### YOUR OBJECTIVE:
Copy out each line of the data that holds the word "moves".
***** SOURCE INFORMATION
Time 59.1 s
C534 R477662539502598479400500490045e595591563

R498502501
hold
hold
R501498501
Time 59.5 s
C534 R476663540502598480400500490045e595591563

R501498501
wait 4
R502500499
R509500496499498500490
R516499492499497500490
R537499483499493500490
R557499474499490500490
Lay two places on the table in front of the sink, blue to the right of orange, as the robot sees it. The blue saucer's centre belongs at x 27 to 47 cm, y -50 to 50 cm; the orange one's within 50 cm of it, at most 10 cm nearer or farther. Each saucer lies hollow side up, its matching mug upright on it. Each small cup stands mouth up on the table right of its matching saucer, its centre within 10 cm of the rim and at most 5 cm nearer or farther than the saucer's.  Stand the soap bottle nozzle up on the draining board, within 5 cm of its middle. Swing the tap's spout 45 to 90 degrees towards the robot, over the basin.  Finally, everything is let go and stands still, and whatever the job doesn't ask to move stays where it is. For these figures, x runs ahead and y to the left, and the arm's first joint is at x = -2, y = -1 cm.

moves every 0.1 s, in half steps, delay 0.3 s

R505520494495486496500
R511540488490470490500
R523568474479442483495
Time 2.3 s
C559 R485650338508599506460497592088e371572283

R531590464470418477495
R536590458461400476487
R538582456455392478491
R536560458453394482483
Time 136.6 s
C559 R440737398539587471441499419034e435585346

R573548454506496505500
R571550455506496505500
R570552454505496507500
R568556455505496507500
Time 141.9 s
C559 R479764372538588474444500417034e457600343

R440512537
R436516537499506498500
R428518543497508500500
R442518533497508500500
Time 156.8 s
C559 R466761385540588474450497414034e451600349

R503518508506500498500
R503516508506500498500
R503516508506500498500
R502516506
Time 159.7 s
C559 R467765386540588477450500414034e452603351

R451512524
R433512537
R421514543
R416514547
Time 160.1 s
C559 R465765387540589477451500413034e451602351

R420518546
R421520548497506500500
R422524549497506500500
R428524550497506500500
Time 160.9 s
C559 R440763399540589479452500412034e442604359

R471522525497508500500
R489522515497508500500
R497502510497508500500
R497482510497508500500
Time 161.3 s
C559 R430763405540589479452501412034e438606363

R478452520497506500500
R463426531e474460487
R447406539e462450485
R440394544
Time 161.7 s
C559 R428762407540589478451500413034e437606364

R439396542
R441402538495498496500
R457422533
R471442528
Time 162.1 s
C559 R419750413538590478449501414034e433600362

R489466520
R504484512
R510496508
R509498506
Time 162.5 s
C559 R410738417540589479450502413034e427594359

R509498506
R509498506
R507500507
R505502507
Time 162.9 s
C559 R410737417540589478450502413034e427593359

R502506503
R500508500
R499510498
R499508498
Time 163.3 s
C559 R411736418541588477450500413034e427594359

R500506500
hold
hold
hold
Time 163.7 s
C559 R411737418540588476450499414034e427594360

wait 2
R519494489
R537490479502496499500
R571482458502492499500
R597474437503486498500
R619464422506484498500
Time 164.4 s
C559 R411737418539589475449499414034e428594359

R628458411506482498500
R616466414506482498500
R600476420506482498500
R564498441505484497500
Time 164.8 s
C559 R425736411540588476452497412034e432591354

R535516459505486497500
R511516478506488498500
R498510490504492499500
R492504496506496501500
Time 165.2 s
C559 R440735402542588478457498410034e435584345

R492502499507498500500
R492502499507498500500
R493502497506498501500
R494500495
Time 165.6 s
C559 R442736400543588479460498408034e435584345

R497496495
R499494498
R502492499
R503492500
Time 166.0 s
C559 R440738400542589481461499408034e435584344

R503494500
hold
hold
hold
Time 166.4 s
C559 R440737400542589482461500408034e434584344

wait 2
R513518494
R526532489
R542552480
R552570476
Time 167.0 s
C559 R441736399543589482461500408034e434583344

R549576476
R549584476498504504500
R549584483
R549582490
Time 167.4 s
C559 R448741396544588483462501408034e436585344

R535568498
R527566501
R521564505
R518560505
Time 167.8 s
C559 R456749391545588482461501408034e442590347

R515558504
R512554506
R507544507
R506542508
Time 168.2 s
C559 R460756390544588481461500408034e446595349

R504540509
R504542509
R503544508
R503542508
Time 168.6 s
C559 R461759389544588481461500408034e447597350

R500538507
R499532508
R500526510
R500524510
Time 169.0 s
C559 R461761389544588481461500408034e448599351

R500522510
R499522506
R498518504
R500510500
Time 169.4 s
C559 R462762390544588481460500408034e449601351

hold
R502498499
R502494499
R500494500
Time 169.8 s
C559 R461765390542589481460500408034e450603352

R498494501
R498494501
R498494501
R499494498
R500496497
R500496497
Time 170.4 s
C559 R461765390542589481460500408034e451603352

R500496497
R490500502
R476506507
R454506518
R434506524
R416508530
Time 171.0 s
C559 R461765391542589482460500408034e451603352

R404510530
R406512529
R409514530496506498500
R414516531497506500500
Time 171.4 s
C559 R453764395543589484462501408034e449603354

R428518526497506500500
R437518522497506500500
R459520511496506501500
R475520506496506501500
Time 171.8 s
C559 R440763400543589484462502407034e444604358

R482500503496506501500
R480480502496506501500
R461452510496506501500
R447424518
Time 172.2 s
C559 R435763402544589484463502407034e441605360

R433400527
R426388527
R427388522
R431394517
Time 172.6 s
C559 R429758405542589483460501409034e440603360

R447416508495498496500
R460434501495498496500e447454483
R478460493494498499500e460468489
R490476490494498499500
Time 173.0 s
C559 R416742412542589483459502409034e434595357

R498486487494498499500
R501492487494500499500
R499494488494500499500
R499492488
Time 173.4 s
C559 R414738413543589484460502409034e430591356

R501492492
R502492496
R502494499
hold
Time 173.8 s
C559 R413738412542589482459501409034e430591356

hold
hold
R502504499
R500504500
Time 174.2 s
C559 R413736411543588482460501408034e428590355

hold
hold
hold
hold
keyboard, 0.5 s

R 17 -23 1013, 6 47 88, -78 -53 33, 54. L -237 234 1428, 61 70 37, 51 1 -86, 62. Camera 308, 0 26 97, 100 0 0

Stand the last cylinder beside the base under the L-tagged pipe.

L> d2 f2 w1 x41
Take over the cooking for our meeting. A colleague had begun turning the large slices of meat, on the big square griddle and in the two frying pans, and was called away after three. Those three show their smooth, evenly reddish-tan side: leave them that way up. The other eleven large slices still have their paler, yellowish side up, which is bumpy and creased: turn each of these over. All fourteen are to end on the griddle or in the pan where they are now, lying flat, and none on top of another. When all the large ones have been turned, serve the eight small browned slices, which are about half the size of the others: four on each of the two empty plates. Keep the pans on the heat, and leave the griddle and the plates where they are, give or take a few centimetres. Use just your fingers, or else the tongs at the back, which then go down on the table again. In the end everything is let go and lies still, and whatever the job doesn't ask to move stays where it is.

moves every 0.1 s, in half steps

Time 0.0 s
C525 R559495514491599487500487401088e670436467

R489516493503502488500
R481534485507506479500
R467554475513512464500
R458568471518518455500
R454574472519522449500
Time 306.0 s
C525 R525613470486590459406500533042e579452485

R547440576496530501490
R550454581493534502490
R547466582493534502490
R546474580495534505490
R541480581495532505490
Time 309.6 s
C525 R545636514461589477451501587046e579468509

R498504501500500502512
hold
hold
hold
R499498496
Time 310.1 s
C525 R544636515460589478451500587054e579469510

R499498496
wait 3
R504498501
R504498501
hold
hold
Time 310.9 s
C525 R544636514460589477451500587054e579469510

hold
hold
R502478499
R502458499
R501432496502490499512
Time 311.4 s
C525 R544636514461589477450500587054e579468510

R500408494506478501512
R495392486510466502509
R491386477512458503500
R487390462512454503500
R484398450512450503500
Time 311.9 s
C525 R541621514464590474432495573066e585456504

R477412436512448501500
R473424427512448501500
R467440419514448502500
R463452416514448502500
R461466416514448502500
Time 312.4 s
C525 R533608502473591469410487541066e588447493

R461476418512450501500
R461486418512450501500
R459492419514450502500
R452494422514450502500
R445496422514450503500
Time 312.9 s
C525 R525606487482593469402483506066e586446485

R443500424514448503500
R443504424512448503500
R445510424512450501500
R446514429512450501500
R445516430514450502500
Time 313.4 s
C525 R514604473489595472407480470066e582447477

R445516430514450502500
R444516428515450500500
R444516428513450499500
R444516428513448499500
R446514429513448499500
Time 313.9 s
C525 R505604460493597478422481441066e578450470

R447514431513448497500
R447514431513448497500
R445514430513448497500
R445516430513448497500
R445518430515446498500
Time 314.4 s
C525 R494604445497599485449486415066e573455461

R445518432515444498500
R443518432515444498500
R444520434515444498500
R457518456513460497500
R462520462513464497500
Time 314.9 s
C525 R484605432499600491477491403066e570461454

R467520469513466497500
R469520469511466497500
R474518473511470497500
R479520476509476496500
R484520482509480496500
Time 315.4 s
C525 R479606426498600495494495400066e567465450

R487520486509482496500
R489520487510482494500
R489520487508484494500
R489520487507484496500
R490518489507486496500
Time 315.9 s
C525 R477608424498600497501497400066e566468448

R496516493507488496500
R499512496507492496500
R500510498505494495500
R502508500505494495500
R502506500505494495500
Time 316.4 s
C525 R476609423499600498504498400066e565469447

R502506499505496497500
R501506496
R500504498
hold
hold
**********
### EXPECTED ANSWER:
moves every 0.1 s, in half steps, delay 0.3 s
moves every 0.1 s, in half steps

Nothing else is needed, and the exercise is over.